By Gaia Freydefont
2021 saw a huge increase in the development and adoption of various types of technology, resulting in start-ups reaching record high valuations and increased exit activity.
Among others, the agriculture tech sector, artificial intelligence, climate tech sector and the insure-tech sector are all due for some exciting predictions that are bound to boost M&A deals, VC activity and increase development of innovative technologies further.
This year, the precision agriculture sector is predicted to reach record M&A activity.
The precision agriculture industry provides farmers and agronomists with the tools and technology required to keep track of and measure factors impacting plant health and crop yield, allowing for smoother and more precise farm management.
Managing a variety of tools may be complex, expensive and overly time-consuming for farmers.
The past decade has shown the success of agtech companies who offer a single platform which provides a collection of farm management instruments.
As a result, there has been a funding shift in M&A activity over the last decade, to fewer larger deals.
This shift has directed capital between a few vital providers and is preparing the precision ag industry for rising M&A deals going forward.
In 2022, venture capital funding for data preparation platforms is expected to overtake funding of model development tools.
Due to the lack of quality AI model training and the commoditisation of leading model designs, data-focused solutions are on the rise.
Open-source transformer models are starting to be used over domains including language, voice and computer vision.
This type of model is rapidly gaining momentum as it has shown to generate excellent results and brings down the need for data scientists to go over a multitude of models.
This is especially exciting for data preparation startups, which have achieved high valuation growth in 2021, helping to power some mega-deals in 2022.
Data preparation has become the technology best offered by startups, and a pipeline of companies that are ready to raise large rounds is expected to emerge in 2022, further motivating entrepreneurship going forward.
Incumbent acquisitions are forecast to charge a rise in insurtech M&A activity.
As insurance incumbents have increased their involvement with tech investments and engaged in more partnerships, more M&A activity is bound to bring these technologies fully in-house.
The COVID-19 pandemic has been a catalyst for the insurance industry to adapt to new technologies and open up digital initiatives, as they have been slow to embrace the digital transformation compared to other industries.
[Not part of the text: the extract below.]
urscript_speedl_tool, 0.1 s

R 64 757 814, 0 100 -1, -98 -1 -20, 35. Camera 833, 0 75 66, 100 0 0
Insurtech companies developing enablement technologies that help with distribution, underwriting or claims, are expected to be M&A targets.
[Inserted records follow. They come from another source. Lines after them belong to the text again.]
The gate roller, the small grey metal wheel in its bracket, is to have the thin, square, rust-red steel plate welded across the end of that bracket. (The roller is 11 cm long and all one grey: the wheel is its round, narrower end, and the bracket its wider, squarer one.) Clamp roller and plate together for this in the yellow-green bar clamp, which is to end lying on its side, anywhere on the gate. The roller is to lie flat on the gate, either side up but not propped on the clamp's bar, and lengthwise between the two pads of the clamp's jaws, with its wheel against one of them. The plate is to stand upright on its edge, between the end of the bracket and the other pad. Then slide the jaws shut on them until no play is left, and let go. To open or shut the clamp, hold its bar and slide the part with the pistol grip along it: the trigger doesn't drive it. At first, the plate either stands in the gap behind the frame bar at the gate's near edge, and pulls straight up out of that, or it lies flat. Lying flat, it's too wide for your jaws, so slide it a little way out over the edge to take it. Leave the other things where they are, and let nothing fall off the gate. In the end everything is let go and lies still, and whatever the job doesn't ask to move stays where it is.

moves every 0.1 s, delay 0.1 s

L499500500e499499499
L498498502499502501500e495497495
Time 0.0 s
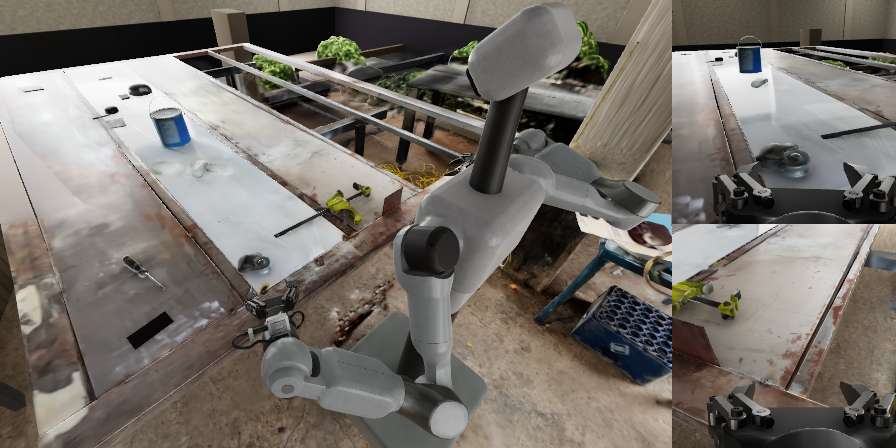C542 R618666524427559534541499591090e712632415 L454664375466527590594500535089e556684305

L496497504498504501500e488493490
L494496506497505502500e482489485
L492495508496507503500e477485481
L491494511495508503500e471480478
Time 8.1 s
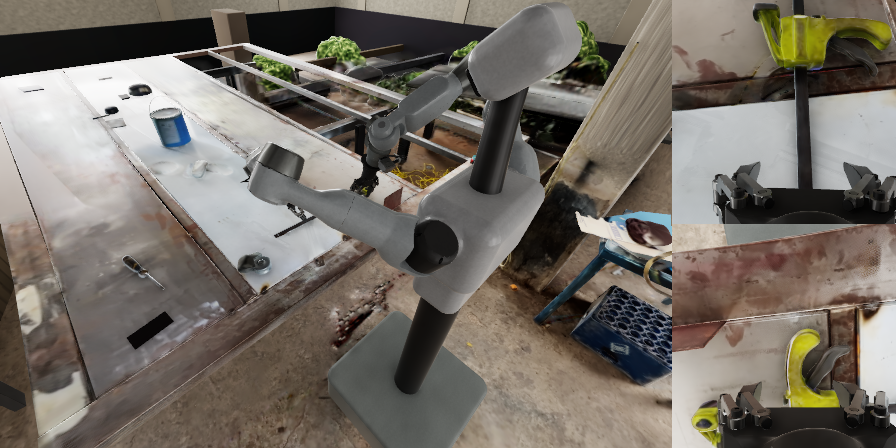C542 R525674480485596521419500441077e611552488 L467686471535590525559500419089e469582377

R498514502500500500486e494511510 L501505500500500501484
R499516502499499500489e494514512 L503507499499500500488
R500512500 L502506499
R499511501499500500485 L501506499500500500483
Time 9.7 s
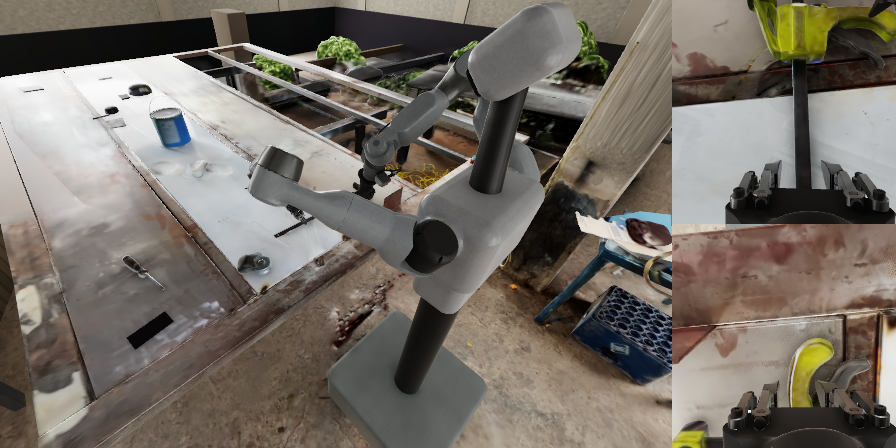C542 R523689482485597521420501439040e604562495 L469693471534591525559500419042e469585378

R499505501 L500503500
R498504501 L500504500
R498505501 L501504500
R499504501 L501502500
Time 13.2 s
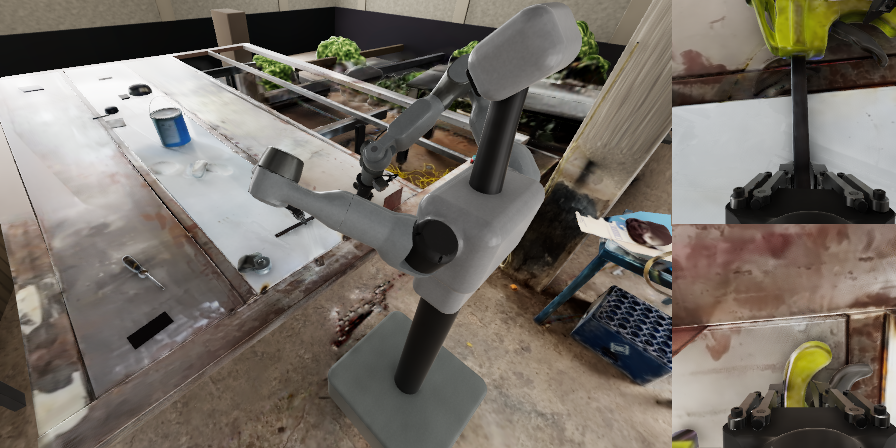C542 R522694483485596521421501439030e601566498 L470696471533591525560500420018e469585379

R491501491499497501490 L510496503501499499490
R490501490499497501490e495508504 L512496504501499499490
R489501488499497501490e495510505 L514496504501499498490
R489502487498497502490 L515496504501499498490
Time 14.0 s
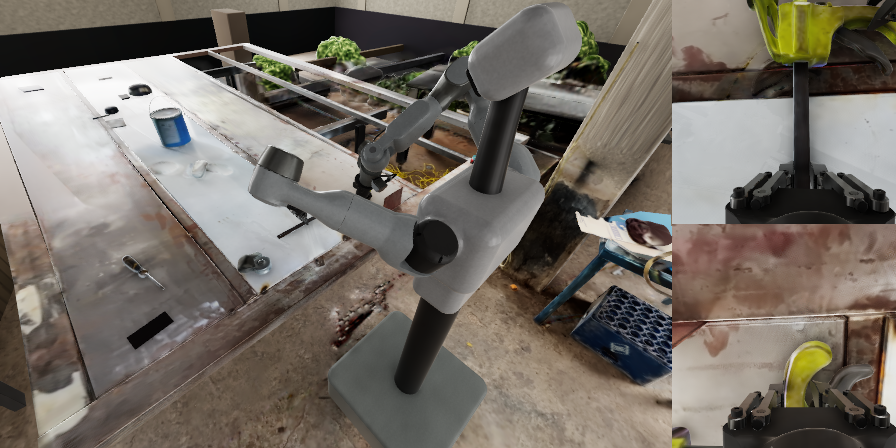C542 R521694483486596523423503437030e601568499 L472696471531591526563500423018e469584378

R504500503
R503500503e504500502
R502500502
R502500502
As we make strides to fight the climate crisis, carbon-negative technologies, and especially direct air capture technology will lead to a long-term trend that is expected to charge VC investments forward in 2022.
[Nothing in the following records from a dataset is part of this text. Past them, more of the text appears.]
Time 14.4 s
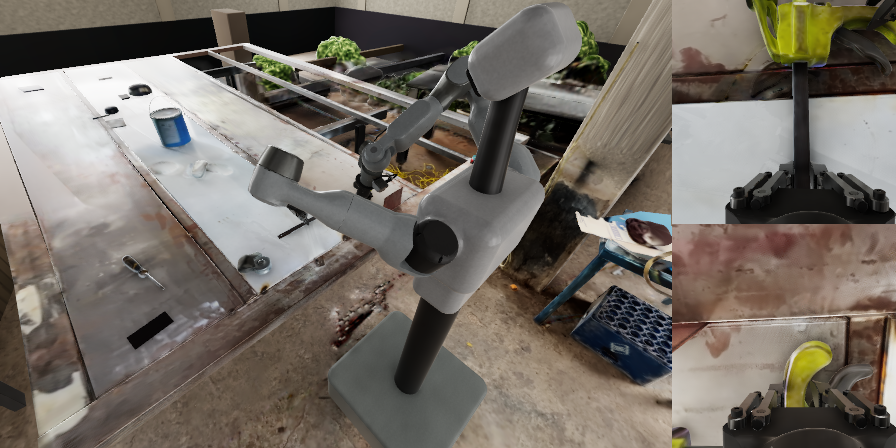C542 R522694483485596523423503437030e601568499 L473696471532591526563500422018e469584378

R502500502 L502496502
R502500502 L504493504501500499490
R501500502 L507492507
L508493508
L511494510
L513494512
Direct air capture (DAC) technologies extract CO2 directly from the atmosphere and permanently store or recycle the captured CO2, as a way to arrive at a net-zero economy.
The market for DAC carbon removal technologies is gaining interest as large companies such as Microsoft, have committed to investing in DAC technologies in an effort to offset carbon emissions.
DAC technologies have been receiving more attention and investment from both private and public sectors as DAC is proving that technology is a necessary tool to fight the climate crisis.